LongCLIP-Registers-Gated_MLP-ViT-L-14

zer0int

Enhanced Long-CLIP model with 248 token input capacity, featuring register tokens and gated MLPs. Significantly reduces modality gap and improves retrieval performance.

Property	Value
Author	zer0int
Token Capacity	248 tokens
Model Type	CLIP Text-Image Encoder
Base Architecture	ViT-L/14 with Register Tokens
Model URL	huggingface.co/zer0int/LongCLIP-Registers-Gated_MLP-ViT-L-14

What is LongCLIP-Registers-Gated_MLP-ViT-L-14?

This is an enhanced version of the LongCLIP model that introduces register tokens and gated MLPs to improve performance and reduce the modality gap between text and image representations. The model extends CLIP's token limit from 77 to 248 tokens while significantly improving retrieval performance and maintaining strong classification capabilities.

Implementation Details

The model implements several key architectural improvements over the original LongCLIP-L, including register tokens and gated MLPs in the ViT architecture. It achieves substantial improvements in modality gap reduction (0.5781 vs 1.0672) and cross-modal retrieval performance.
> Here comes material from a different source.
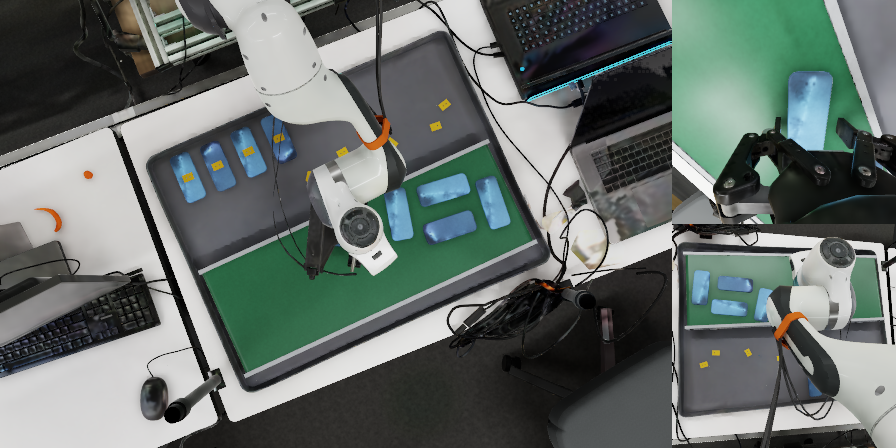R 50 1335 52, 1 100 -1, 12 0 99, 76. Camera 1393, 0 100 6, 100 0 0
Increased token limit to 248 tokens
Enhanced ViT architecture with register tokens
Improved modality alignment through gated MLPs
Compatible with standard CLIP interfaces

Core Capabilities

Superior MSCOCO Image Retrieval (Recall@5: 0.3663)
Enhanced Text Retrieval Performance (Recall@5: 0.5398)
Strong ImageNet/ObjectNet Zero-Shot Performance (MVT: 0.8724)
Reduced Modality Gap (0.5781)
Improved Image-Text Cosine Similarity (Mean: 0.4711)

Frequently Asked Questions

Q: What makes this model unique?

This model uniquely combines extended token capacity with architectural improvements like register tokens and gated MLPs, resulting in significantly better modality alignment and retrieval performance while maintaining classification accuracy.

Q: What are the recommended use cases?

The model is particularly well-suited for text-to-image generation, video processing, and applications requiring longer text inputs. It's designed as a drop-in replacement for CLIP-L in systems like ComfyUI.